Deutschlandweit gäbe es einen hohen Überschuss an Stickstoff auf der Fläche, auch im Landkreis Traunstein. Der Überschuss ginge in die Luft, in den Boden und ins Grundwasser, aber nicht in den Ertrag. Die Düngeverordnung sei ein Versuch, den Stickstoffeintrag zu reduzieren, aber die Hauptprobleme würden dabei nicht gelöst. Er zitierte Prof. Taube von der Uni Kiel mit folgender Aussage: Im Durchschnitt haben wir in Deutschland zwischen 90 und 100 kg Stickstoffüberschuss je Hektar auf der Fläche. Das entspricht 250.000 LKW-Ladungen Stickstoff. Eine einzige Verschwendung, denn rechnet man den Überschuss um in Kalkamonsalpeter ergibt das einen Verlust von jährlich 1,8 Mrd. Euro – von den Bauern bezahlt – zum Wohle der Industrie.

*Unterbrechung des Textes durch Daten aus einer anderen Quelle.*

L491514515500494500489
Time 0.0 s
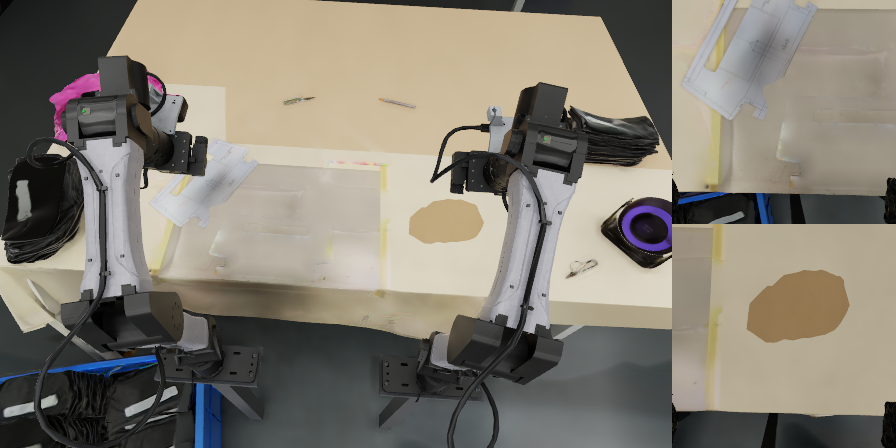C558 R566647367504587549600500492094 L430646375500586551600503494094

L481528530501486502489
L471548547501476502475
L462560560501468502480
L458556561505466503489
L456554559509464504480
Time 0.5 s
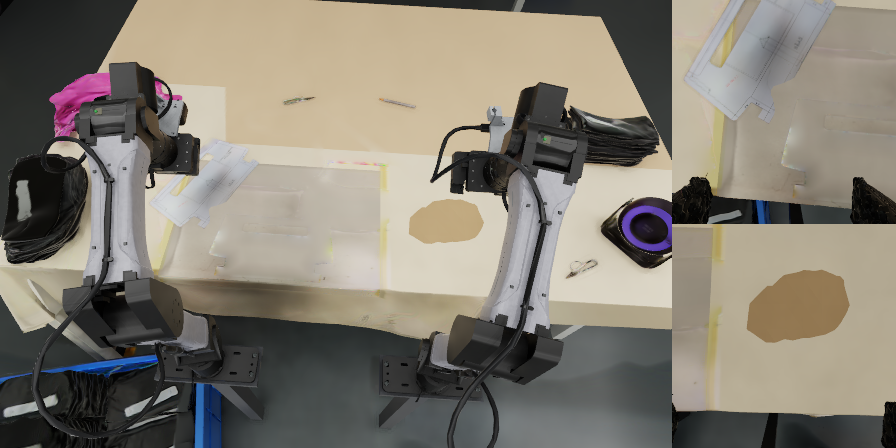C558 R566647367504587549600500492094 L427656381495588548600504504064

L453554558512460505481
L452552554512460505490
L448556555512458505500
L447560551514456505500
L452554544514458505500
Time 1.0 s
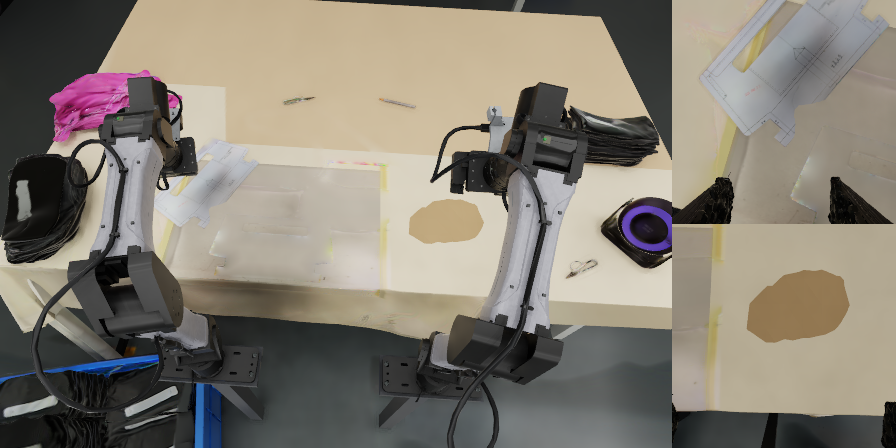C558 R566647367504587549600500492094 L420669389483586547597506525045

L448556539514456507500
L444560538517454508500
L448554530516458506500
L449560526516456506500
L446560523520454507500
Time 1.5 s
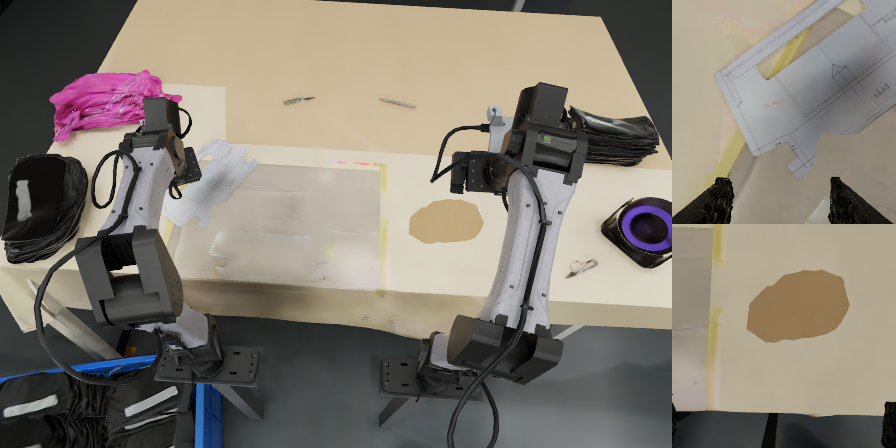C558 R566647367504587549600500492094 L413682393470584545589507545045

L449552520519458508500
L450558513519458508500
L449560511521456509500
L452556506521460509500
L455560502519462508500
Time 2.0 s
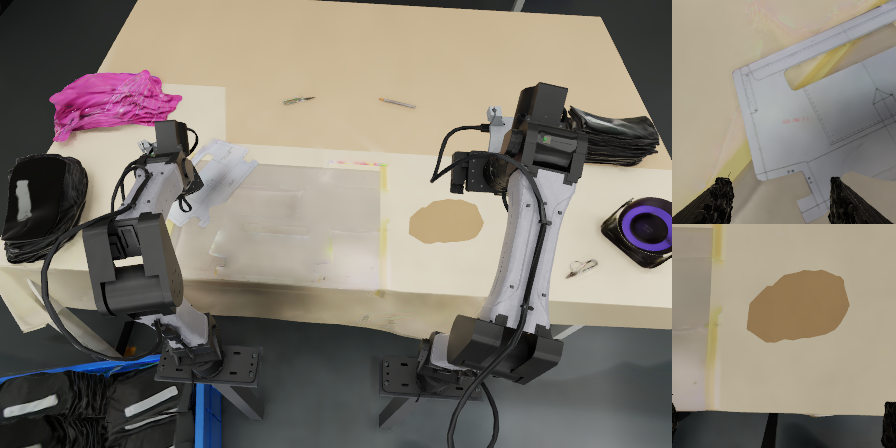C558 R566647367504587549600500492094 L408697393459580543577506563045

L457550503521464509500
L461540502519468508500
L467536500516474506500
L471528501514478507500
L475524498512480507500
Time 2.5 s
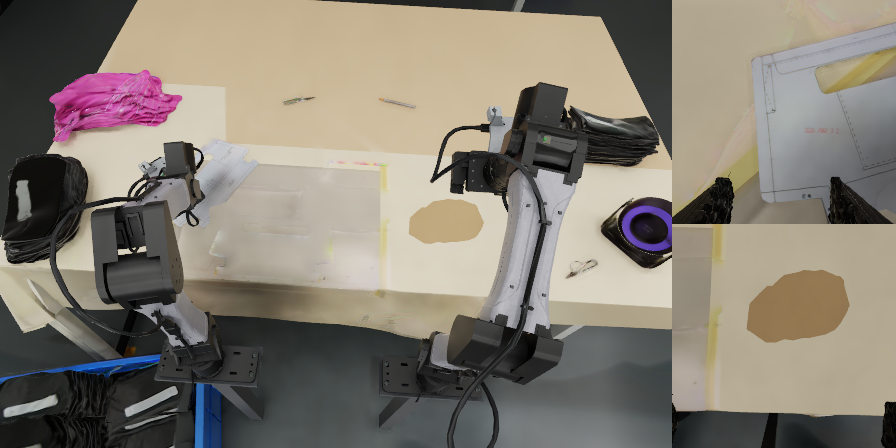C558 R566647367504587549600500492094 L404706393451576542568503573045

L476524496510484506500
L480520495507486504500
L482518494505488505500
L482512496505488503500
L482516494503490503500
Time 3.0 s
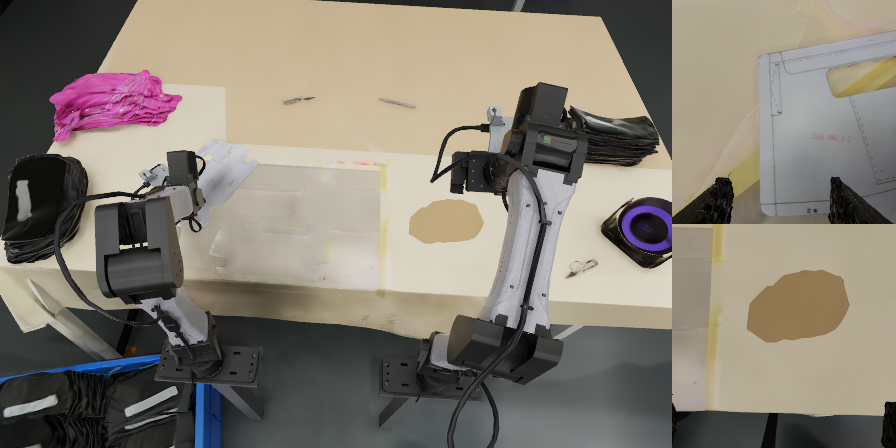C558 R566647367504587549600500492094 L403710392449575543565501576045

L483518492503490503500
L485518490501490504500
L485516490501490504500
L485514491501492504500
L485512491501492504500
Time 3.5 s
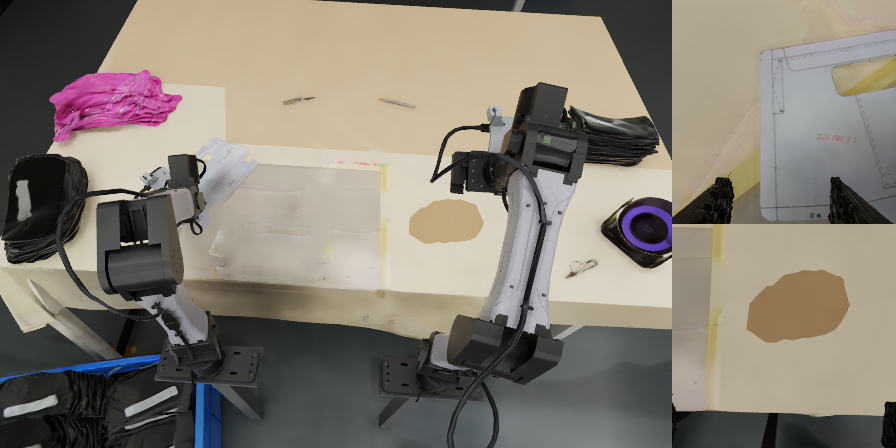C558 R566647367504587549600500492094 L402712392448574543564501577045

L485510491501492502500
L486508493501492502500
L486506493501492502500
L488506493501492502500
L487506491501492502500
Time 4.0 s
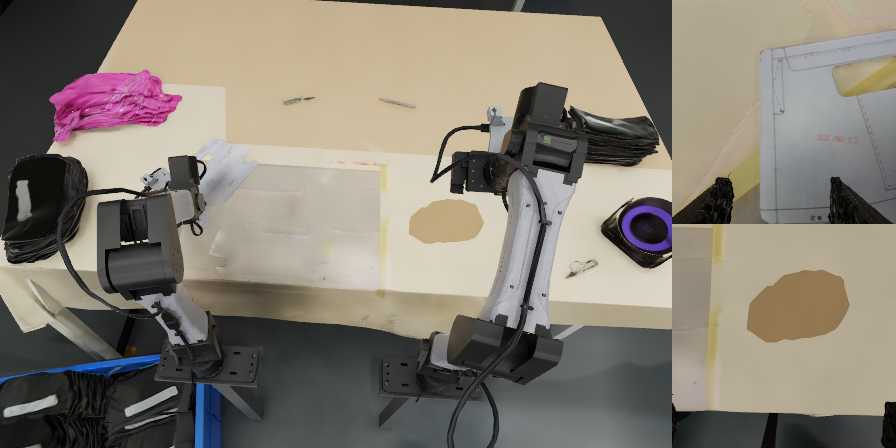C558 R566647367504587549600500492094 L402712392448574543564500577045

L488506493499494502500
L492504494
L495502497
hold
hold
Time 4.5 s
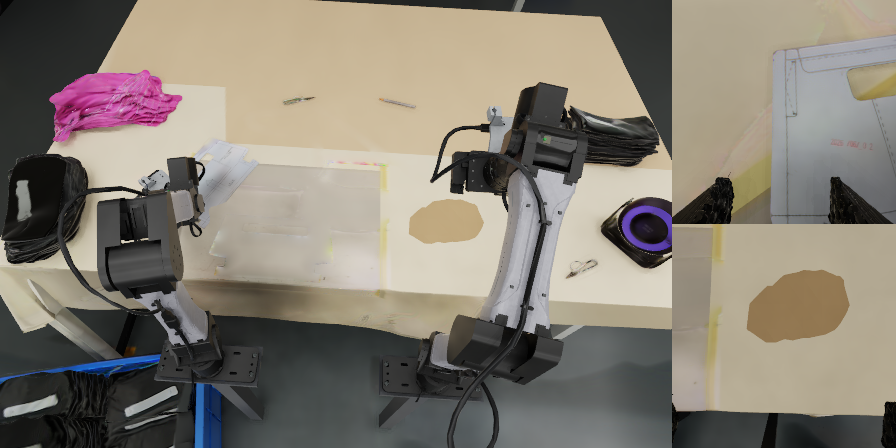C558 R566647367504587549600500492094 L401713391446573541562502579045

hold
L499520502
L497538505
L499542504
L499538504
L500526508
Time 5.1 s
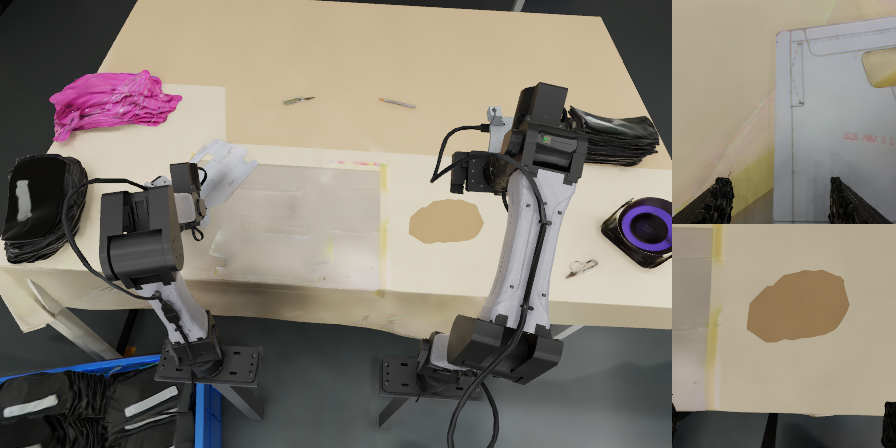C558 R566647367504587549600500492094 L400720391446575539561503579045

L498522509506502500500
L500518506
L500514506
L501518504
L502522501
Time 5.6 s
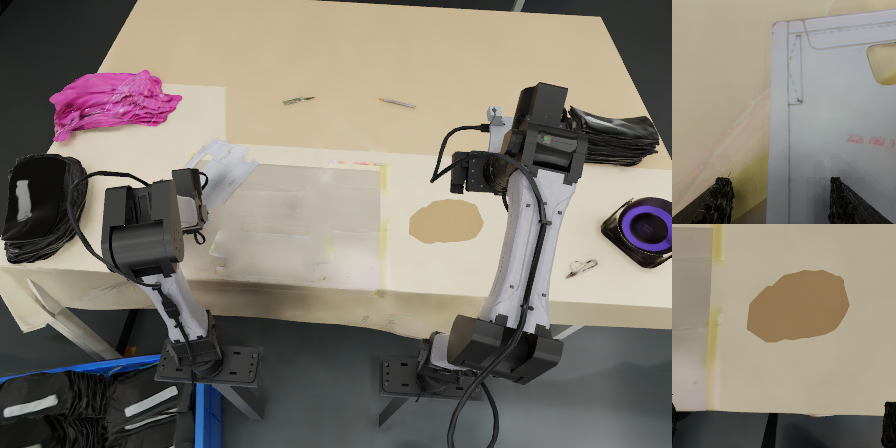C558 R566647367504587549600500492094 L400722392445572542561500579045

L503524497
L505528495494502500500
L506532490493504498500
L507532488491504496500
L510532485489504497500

Mehrjährige Feldversuche brachten das Ergebnis, dass bei einer Reduktion von Stickstoff um 40 % der Ertrag nur um 10% abnahm. Aufgrund des abnehmenden Ertragszuwachses ist es somit wirtschaftlicher für die Bauern, den Düngeeinsatz zu reduzieren. Außerdem ließe sich damit auch der Pestizideinsatz reduzieren. Dies alles hätte positive Auswirkungen auf Grundwasser, Bodenleben und Artenvielfalt.
Kühe, die mit weniger Kraftfutter gefüttert werden, haben eine geringere Milchleistung, seien aber dafür gesünder und langlebiger. Nicht die Milchleistung oder die Erntemenge sei entscheidend, sondern eindeutig das Kosten-Nutzenverhältnis. Wenn man das beachtet, dann ist eine umweltverträglichere Landwirtschaft ohne Mehraufwand bei gutem Einkommen möglich.
Prof. Poppinga betonte immer wieder, dass die heute vorherrschende intensive Wirtschaftsweise keine Erfindung der Bauern sei, sondern Resultat jahrzehntelanger falscher Beratung der Bauern.
Hans Urbauer aus Kienberg fragte, ob es auch im Grünland zu Auswaschungen kommen könnte, was bejaht wurde. Die gute fachliche Praxis müsse neu definiert werden.
Der Tierarzt Dr. Karl-Heinz Schmack betonte in seinem sehr lebendigen Vortrag, dass die Bauern auch bei der Fütterung falsch beraten würden. Wirtschaftliche Milchviehhaltung ist nur mit gesunden, langlebigen Tieren möglich. Die verkürzte Nutzungsdauer der Milchkühe ist in erster Linie auf eine zu eiweißreiche Fütterung zurückzuführen. Ein zu hoher Rohproteinanteil ( über 14%) in der Futterration führt zu Degenerationserkrankungen wie Klauenerweichung, Mortellaro, Fruchtbarkeitsstörungen und Euterkrankheiten bei den Kühen. Leber und Niere würden geschädigt und damit die Umwandlung des Ammoniaks im Blut in Harnstoff beeinträchtigt.
Aus diesem Grund werden Kühe heute in der Regel nicht mehr alt. Im deutschen Durchschnitt ist nach 2,3 Kälbern Schluss.
Seine Thesen bewies der Tierarzt anhand von mitgebrachten Innereien von Schlachttieren, die alle massive Leber- und Nierenschäden aufwiesen. Besorgniserregend ist die Tatsache, dass Kälber oft schon mit geschädigten Organen geboren werden und die Gesundung Generationen dauern wird.
Die Frage einer Zuhörerin, wann denn der geeignete Schnittzeitpunkt für den ersten Schnitt sei, um die Kühe nicht zu überlasten, beantwortete Dr. Schmack mit „nach der Löwenzahnblüte!“
Beate Rutkowski von Bund Naturschutz folgerte daraus, dass man somit mit einer gesunden Fütterung der Kühe auch etwas für die Artenvielfalt der Insekten tun könnte.
Die Erkenntnis des Abends war für viele der 120 anwesenden Landwirte, dass die auf die Interessen der Agrarindustrie ausgerichtete Beratung dem Landwirt viel Kosten, Aufwand und Kummer mit kranken Tieren bringen kann.
Mehrere Bauern im Saal bestätigten, dass sie nach Umstellung der Fütterung weniger Probleme im Stall, weniger Tierarztkosten und somit mehr Freude am Bauer-Sein hätten.